- Directed by: Marco Risi
- Written by: Marco Risi Andrea Purgatori Jim Carrington
- Starring: Luca Argentero Eva Herzigová Claudio Amendola Pippo Delbono
- Cinematography: Marco Onorato
- Edited by: Clelio Benevento
- Music by: Marco I. Benevento
- Release date: 2013;
- Running time: 95 minutes
- Language: Italian

= Cha cha cha (film) =

2013 film by Marco Risi

Cha cha cha is a 2013 Italian crime-thriller film directed by Marco Risi.
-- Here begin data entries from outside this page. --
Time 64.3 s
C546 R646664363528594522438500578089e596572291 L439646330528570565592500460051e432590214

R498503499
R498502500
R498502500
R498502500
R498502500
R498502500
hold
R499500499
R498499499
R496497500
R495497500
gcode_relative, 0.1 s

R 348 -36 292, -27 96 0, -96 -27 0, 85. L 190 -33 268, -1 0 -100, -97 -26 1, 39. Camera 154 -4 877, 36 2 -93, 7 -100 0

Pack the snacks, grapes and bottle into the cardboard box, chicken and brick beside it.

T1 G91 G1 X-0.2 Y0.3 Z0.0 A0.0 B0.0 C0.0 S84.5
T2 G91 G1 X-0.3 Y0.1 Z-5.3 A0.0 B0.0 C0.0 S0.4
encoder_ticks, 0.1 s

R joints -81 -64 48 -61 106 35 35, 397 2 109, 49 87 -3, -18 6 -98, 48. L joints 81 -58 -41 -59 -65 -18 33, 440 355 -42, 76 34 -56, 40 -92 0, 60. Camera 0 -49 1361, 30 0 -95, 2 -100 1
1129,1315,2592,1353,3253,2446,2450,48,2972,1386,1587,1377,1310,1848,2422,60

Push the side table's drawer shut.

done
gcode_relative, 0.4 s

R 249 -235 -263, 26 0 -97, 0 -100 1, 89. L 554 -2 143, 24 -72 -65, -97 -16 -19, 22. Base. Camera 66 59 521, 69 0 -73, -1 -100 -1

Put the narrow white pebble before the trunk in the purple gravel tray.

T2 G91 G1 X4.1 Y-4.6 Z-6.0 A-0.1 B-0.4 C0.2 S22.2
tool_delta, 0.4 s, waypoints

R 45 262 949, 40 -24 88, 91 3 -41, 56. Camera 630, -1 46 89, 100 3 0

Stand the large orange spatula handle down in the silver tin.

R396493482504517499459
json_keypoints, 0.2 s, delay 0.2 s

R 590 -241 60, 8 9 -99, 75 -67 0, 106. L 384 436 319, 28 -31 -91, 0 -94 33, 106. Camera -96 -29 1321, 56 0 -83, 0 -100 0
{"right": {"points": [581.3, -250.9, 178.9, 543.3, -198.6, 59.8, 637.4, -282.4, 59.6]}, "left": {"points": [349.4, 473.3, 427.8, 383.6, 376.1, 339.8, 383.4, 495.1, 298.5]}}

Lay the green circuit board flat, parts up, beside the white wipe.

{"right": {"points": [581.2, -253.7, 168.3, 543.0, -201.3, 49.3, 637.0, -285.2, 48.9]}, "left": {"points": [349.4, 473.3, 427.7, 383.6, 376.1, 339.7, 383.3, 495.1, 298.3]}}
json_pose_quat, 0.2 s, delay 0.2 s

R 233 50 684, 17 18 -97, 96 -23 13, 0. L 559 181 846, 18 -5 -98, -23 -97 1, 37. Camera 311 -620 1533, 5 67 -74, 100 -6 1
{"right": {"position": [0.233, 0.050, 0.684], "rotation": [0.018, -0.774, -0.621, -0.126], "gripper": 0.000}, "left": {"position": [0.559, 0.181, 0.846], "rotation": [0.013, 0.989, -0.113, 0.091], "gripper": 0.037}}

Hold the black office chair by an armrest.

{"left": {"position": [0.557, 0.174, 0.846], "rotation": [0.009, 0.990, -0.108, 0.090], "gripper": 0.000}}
Loosely inspired by the works of Raymond Chandler, it premiered at the 2013 Taormina Film Fest.

== Cast ==
- Luca Argentero: Corso
- Eva Herzigová: Michelle
- Claudio Amendola: Torre
- Pippo Delbono: Lawyer Argento
- Bebo Storti: Massa
- Marco Leonardi: Photographer
- Pietro Ragusa: Muschio
- Shel Shapiro: Himself
- Nino Frassica

==Production and distribution==
The movie was produced by BiBi Film, Babe Films and Rai Cinema. The post-production was carried out by Reset VFX S.r.l.
The distribution of the movie is by 01 Distribution.